Correspondence Estimation in Human Face and Posture Images

Time: Fri 2014-10-10 10.00

Location: Kollegiesalen, Brinellvägen 8, KTH, Stockholm

Subject area: Computer Science

Doctoral student: Vahid Kazemi , CVAP

Opponent: Professor Tim Cootes, The University of Manchester, UK

Supervisor: Prof. Stefan Carlsson

Export to calendar

Abstract

Many computer vision tasks such as object detection, pose estimation, and alignment are directly related to the estimation of correspondences over instances of an object class. Other tasks such as image classification and verification if not completely solved can largely benefit from correspondence estimation.

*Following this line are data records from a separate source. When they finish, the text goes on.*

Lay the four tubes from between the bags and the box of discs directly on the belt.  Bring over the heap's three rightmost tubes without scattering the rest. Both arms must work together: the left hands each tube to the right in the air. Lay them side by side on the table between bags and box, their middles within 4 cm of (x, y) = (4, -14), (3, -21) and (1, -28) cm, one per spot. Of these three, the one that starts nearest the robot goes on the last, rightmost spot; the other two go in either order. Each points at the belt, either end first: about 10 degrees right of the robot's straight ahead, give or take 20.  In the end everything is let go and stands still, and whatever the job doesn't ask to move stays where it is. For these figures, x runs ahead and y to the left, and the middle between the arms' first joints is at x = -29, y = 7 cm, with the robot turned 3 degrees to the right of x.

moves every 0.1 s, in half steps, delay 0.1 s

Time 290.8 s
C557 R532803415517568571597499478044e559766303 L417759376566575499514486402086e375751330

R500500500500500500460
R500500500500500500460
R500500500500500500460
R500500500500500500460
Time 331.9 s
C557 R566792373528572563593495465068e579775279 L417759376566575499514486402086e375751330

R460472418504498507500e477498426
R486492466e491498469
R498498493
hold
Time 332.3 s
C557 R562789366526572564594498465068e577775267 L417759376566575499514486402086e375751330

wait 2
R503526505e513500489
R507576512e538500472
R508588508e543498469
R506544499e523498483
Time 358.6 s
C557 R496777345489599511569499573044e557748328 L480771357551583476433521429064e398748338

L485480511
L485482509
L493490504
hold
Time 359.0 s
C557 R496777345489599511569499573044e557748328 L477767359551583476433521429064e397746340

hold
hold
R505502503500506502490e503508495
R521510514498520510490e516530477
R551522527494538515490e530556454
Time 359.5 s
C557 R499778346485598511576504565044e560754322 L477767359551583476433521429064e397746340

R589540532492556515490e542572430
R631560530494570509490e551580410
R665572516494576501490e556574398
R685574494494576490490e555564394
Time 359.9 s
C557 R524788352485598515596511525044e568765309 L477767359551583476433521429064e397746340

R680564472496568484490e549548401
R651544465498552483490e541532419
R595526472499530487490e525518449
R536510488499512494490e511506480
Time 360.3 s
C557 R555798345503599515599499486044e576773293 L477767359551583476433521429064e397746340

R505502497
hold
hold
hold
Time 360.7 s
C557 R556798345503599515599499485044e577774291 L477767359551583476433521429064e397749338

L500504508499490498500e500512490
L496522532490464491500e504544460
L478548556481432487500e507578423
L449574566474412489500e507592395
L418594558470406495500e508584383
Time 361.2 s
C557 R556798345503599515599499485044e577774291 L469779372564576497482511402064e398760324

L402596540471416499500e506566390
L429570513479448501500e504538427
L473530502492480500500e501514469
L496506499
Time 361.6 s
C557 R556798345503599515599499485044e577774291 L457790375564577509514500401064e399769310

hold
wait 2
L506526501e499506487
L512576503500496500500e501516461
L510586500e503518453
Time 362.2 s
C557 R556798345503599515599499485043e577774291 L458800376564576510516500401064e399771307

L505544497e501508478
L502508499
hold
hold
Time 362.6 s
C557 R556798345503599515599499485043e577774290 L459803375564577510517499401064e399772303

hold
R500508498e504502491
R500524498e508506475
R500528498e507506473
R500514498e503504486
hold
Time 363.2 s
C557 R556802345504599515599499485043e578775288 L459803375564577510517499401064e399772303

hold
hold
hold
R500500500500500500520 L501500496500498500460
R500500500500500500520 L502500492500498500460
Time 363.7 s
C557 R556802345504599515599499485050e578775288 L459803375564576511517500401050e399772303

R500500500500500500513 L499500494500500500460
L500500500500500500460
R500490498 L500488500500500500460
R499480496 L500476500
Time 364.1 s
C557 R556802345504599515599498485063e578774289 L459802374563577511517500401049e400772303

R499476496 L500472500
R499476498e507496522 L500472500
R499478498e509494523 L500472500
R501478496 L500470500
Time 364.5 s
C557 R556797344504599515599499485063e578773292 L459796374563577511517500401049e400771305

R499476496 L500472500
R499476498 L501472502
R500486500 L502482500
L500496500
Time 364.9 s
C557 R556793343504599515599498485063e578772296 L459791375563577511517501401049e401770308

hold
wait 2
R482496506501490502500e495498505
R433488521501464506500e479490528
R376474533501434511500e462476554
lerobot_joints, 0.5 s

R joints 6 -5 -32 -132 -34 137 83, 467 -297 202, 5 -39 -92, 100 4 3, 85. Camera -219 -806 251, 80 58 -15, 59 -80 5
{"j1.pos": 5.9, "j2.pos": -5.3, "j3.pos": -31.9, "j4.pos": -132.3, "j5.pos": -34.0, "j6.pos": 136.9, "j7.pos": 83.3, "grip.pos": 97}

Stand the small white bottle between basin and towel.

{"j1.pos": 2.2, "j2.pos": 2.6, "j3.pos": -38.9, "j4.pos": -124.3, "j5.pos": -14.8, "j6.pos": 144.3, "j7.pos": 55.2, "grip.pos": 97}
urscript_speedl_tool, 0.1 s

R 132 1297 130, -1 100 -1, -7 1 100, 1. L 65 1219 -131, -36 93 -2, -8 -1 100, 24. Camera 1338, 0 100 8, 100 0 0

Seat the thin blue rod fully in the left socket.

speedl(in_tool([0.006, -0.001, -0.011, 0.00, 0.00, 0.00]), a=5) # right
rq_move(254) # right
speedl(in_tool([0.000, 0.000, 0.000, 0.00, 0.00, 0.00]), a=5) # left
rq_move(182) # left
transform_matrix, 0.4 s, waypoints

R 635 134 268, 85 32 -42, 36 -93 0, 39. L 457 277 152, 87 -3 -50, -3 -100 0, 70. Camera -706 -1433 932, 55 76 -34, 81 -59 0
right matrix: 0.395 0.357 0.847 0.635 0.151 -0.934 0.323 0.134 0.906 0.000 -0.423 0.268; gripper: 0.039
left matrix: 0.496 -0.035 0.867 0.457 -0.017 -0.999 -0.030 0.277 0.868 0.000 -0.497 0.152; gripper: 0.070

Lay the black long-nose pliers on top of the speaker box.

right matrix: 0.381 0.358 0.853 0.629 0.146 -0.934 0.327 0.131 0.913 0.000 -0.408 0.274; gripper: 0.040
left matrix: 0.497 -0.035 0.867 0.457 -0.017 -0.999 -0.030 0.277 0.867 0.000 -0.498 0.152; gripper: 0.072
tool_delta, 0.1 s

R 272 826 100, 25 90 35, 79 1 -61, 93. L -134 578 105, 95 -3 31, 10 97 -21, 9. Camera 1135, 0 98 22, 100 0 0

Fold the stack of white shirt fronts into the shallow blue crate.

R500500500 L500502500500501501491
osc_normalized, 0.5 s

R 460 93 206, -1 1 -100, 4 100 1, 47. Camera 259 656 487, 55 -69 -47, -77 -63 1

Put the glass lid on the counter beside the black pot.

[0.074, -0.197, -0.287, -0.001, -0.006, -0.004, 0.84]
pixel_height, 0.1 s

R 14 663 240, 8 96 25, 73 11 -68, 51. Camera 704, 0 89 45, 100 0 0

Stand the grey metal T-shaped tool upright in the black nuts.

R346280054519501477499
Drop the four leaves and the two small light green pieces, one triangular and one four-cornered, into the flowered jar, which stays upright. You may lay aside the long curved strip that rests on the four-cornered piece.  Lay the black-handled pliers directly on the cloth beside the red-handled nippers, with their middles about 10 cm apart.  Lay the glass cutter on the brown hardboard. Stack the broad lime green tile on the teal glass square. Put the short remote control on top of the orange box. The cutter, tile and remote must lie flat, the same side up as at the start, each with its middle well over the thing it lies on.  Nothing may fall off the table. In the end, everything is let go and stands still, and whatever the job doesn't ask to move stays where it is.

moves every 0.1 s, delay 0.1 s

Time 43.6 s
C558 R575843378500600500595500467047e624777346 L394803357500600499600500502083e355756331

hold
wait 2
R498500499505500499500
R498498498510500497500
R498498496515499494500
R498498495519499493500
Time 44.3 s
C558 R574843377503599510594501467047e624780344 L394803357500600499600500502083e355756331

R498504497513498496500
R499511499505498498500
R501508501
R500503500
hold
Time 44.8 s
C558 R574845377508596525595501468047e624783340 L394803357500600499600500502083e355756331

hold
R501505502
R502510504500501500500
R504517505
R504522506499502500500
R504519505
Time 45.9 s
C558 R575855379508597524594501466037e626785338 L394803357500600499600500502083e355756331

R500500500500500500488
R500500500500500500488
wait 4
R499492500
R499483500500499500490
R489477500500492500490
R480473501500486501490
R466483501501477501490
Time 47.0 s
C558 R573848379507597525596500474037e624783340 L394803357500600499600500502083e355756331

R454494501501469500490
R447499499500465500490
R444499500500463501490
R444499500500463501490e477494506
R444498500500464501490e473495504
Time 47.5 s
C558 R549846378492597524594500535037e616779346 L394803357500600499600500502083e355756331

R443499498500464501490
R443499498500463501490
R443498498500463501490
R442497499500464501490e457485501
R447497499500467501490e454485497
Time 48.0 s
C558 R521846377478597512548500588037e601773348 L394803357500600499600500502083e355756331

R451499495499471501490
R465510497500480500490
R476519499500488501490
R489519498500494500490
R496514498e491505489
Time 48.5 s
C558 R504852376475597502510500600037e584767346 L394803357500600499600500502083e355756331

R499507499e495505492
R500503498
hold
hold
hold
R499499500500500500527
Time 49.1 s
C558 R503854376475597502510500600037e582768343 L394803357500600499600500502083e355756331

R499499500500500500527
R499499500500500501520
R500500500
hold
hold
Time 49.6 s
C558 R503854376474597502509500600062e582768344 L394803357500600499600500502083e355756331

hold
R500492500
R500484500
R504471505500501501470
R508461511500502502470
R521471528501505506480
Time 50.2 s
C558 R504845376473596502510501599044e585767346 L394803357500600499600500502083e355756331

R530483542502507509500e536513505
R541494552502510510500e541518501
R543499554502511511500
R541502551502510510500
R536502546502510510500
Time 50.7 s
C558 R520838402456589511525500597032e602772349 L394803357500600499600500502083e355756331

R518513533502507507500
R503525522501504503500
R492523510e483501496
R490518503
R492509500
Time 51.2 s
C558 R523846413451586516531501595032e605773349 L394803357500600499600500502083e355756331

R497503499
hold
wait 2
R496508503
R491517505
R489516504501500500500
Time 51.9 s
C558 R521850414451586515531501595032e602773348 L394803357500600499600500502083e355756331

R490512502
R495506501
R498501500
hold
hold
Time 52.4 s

This thesis presents practical approaches for tackling the correspondence estimation problem with an emphasis on deformable objects. Different methods presented in this thesis greatly vary in details but they all use a combination of generative and discriminative modeling to estimate the correspondences from input images in an efficient manner. While the methods described in this work are generic and can be applied to any object, two classes of objects of high importance namely human body and faces are the subjects of our experimentations.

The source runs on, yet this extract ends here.